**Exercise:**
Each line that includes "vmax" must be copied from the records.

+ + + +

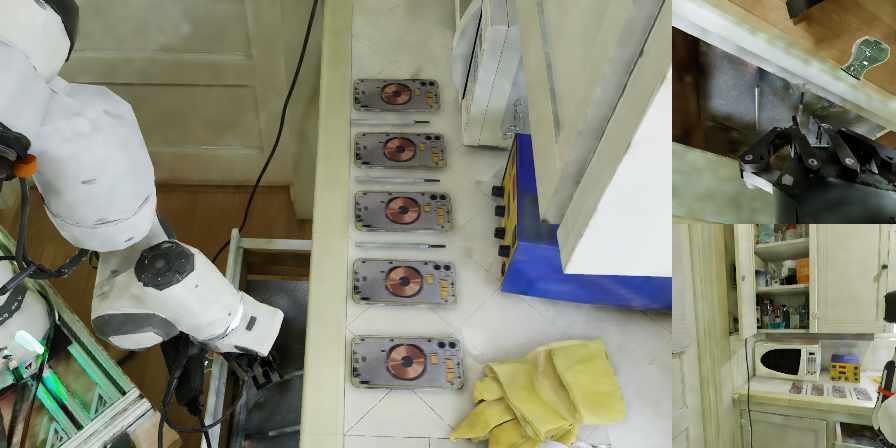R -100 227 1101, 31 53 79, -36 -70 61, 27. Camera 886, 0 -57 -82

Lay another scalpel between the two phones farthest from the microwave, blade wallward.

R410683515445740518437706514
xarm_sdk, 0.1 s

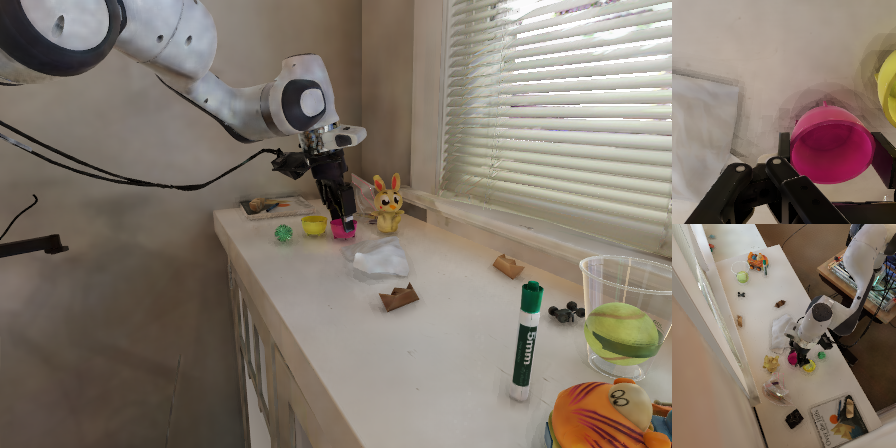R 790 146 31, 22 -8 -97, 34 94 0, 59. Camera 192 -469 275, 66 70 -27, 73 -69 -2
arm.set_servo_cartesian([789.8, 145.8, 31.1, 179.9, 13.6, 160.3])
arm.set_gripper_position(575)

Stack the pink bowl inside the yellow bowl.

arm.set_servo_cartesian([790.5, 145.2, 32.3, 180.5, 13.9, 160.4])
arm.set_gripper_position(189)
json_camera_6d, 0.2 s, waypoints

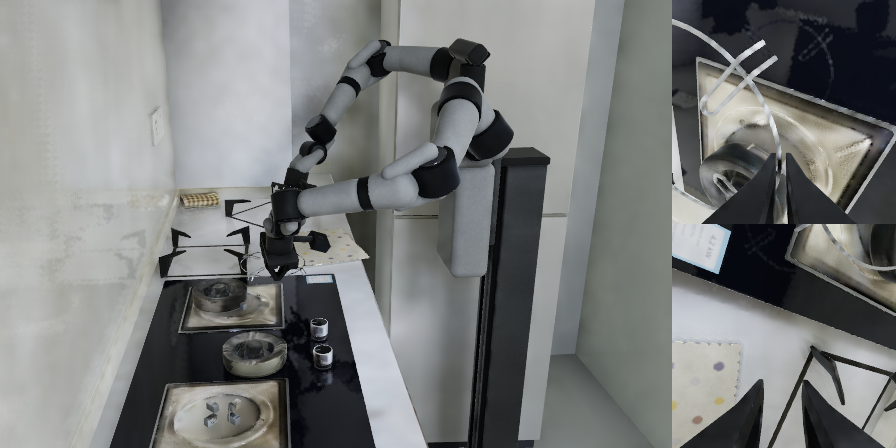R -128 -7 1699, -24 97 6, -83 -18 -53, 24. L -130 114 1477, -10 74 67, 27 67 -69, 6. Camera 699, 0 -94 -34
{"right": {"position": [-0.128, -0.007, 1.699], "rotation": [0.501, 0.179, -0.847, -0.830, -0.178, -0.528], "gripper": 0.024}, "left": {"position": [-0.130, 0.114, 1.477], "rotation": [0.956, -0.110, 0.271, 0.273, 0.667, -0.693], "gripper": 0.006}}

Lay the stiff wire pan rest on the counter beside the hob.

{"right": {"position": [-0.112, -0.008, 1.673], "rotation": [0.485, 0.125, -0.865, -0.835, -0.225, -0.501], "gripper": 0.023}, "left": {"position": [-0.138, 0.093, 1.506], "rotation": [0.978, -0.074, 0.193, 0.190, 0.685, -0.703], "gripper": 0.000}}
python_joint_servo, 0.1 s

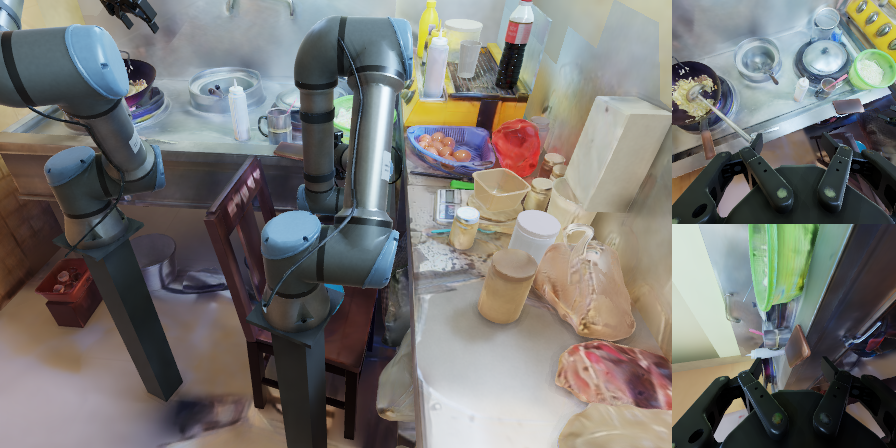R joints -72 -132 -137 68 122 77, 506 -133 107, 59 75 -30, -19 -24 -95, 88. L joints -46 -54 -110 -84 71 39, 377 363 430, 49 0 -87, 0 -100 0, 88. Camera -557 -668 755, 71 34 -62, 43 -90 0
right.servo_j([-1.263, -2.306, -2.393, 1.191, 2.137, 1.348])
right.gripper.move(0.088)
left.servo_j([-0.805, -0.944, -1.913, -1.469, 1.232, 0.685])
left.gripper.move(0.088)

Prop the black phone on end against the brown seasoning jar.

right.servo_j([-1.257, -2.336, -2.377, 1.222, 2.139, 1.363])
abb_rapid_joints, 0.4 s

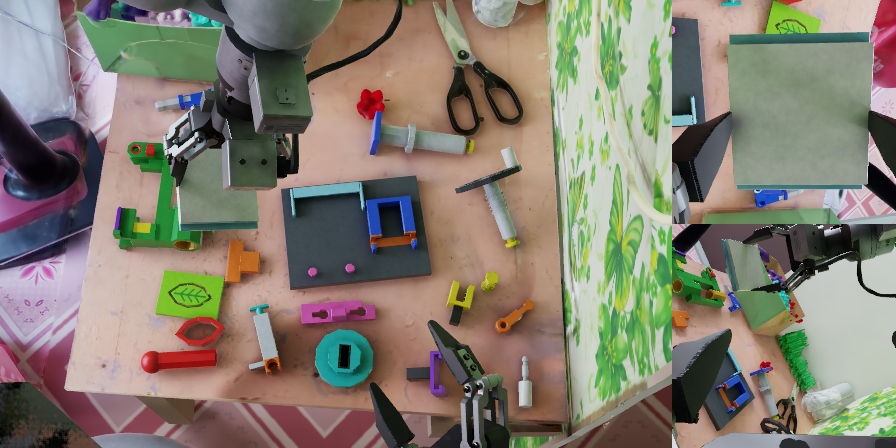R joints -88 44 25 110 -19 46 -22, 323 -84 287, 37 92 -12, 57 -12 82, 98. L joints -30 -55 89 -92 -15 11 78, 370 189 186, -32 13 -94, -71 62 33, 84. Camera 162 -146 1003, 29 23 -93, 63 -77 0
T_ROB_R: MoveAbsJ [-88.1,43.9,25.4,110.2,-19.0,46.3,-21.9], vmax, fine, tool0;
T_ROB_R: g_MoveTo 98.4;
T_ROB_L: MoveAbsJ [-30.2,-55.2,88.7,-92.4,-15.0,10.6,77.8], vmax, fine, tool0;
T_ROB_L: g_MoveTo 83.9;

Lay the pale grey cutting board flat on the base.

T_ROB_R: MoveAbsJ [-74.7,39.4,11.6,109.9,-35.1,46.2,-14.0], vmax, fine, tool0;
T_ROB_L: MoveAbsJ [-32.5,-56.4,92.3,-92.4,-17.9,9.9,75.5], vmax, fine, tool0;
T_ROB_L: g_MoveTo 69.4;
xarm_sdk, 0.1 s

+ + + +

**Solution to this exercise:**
T_ROB_R: MoveAbsJ [-88.1,43.9,25.4,110.2,-19.0,46.3,-21.9], vmax, fine, tool0;
T_ROB_L: MoveAbsJ [-30.2,-55.2,88.7,-92.4,-15.0,10.6,77.8], vmax, fine, tool0;
T_ROB_R: MoveAbsJ [-74.7,39.4,11.6,109.9,-35.1,46.2,-14.0], vmax, fine, tool0;
T_ROB_L: MoveAbsJ [-32.5,-56.4,92.3,-92.4,-17.9,9.9,75.5], vmax, fine, tool0;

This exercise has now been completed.